In fact, I should not have said “upsets”, but spoken rather of simple
permutations. A conservative view of the play (even of this play,
centring on a woman – played by Tamara Lawrance – who disguises herself
as a boy and falls in love with her master, whilst a neighbouring
noblewoman falls in turn for her/”him”) will find much here to
dissatisfy. However, Godwin’s revival is very much a production for our
times. Even ten years ago, it would have been awkwardly radical to
stage a production whose homosexual relationships took place explicitly
in a world where same-sex marriage was an ordinary fixture.

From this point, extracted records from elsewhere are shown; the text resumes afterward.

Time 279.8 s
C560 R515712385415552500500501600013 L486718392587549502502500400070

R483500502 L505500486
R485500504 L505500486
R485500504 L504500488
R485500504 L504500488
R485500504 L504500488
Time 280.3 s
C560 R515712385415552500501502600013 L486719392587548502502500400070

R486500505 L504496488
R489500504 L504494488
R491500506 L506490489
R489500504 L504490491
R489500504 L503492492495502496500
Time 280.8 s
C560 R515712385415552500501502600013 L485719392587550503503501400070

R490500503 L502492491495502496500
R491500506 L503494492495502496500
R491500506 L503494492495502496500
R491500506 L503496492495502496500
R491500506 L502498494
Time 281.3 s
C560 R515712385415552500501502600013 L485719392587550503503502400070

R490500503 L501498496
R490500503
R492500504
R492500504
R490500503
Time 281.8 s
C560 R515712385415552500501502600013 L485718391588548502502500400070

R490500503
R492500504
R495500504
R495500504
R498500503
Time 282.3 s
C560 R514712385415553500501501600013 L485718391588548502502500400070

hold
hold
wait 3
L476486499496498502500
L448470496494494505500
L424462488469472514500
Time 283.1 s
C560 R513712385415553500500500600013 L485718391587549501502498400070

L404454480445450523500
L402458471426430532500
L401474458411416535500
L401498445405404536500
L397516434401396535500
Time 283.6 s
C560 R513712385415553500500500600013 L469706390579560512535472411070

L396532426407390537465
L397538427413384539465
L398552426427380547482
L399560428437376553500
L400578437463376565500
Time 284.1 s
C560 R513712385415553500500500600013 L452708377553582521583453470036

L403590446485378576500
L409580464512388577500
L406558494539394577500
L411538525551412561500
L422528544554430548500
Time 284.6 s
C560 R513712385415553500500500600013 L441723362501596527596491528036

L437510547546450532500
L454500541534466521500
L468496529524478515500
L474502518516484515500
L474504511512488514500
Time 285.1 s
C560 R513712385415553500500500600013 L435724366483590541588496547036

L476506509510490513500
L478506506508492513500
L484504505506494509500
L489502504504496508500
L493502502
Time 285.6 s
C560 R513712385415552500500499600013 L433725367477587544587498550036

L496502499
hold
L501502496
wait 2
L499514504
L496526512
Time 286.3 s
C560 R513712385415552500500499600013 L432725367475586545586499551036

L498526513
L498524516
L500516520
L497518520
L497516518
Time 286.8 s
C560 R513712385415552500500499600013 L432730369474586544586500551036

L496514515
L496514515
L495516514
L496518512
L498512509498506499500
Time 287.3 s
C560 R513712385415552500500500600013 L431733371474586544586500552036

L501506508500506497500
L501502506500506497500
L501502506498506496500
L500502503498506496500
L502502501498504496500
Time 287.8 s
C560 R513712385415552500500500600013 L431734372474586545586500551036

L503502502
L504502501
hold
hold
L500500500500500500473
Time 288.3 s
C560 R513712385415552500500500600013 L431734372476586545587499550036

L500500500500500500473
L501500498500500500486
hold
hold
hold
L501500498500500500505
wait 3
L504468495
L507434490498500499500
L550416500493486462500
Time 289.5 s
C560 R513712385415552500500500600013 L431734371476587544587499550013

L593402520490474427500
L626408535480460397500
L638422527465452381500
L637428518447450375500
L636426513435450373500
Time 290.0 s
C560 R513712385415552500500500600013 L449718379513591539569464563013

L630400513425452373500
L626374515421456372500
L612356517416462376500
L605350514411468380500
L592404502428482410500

Here, the
most jarring note is that mixed-sex duels are likewise a social feature.
Greig is of course a master/mistress of her po-faced comedy, glaring
reprovingly at us when we giggle at the schoolboy joke in the letter
scene about how Olivia writes “her C’s, her U’s 'n' her T’s”. Tim
McMullan is an un-rotund Toby Belch, naturally given to roistering but
also up for a genuine brawl when required, repeatedly swindling Daniel
Rigby as Andrew Aguecheek in a pink check suit and a manbun, who
inadvertently performs the splits when the stage revolve of Soutra
Gilmour’s step-pyramid set gets into gear. As Duke Orsino, Oliver Chris
hits exactly the right (and characteristic) note of lovable twerp. The
sense of sexual topsy-turvy as such may be paradoxically eradicated by
all the polymorphousness, but the core of festive comedy remains
deliciously in place.
Written for the Financial
Times.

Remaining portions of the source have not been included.